Thursday, November 12, 2009

Business Roundtable's Health Report Draws Democrats' Attention

health insurance

WASHINGTON -- Democrats on Thursday touted a report from the Business Roundtable on health-care costs, saying it showed their legislative efforts would reduce employers' costs in coming years.

The Business Roundtable, which represents the chief executives of major U.S. companies, released a report that stated that without changes to the current U.S. health-care system, costs would rise to $28,530 per employee. But the "right legislative reforms" would reduce those costs by more than $3,000 per employee, according to the report.

The report was conducted with Hewitt Associates, an Illinois-based consulting firm.

President Barack Obama in a statement said that the report "underscores what experts and businesspeople have told us all along--comprehensive health insurance reform is one of the most important investments we can make in American competitiveness."

A statement from Senate Finance Chairman Max Baucus (D., Mont.) states that the report "adds to the evidence that the bottom line is on the line for businesses in health reform."
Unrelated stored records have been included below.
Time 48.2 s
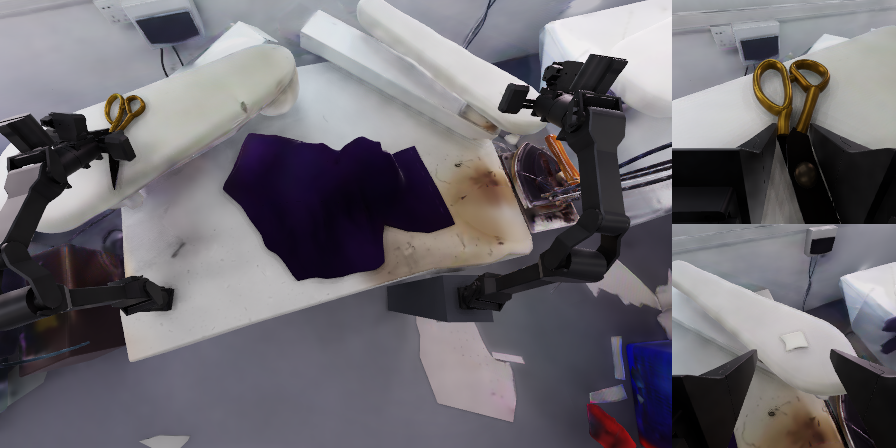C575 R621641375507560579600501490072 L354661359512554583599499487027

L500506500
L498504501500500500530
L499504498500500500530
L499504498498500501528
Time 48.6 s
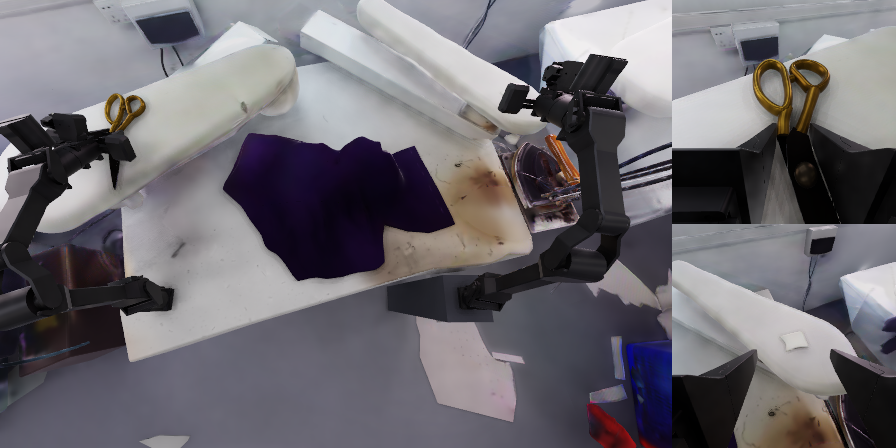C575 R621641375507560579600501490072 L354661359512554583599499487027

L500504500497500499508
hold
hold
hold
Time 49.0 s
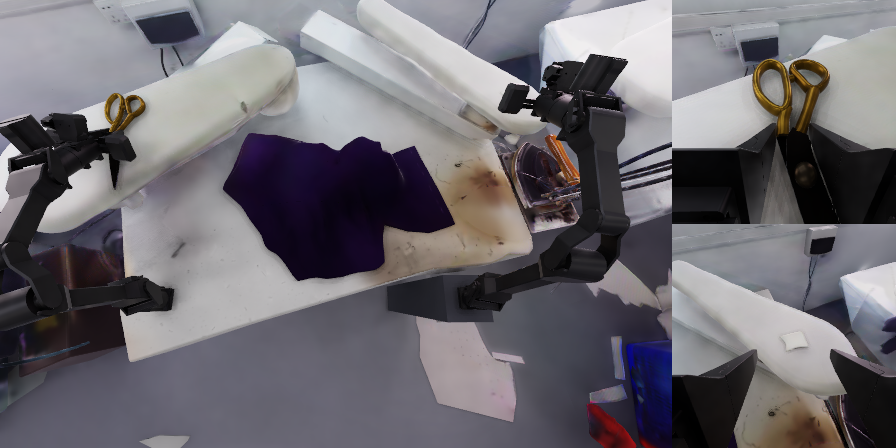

The report points to a number of possible changes included in some form in House and Senate health-care bills to make health spending based more on quality than quantity and improve prevention and wellness efforts. One example is payment "bundling" to doctors and hospitals, which would provide a single payment for all services related to a treatment or condition.

Another bright spot cited by the report is a section in legislation approved by the Senate Finance Committee that would design a system of "value-based" payments from Medicare to doctors and hospitals. The proposed system would base some payment rates on quality measures.

Ivan G. Seidenberg, chairman of the Business Roundtable and chairman and chief executive of Verizon Communications Inc., in a statement cited a need to "make sure we improve, not erode, U.S. competitiveness."

"We can do that by implementing the broad-based delivery system reforms approved by the Senate Finance Committee and avoiding ill-advised proposals such as the public option," Seidenberg said.

But the report states that the current bills "are missing some ingredients" to permanently draw down future growth in health costs. The report commends the bills' provisions on "comparative effectiveness research," which evaluates the effectiveness of treatment and therapies, but states that "we must find ways" to encourage health-care providers to adhere to evidence-based guidelines on care.

Business groups opposed to the House and Senate proposals are unveiling a series of three ads that will run across the U.S. The groups, which are organized under a coalition called Employers for a Healthy Economy, include the U.S. Chamber of Commerce, the National Association of Manufacturers, the National Retail Federation and the National Federation of Independent Business.

One ad warns that the bills do too little to control costs and would result in "billions in crushing tax increases."

"Our nation needs health care reform but the proposals currently before Congress will only further imperil our economy and cost Americans jobs," said Blair Latoff, a coalition spokesperson.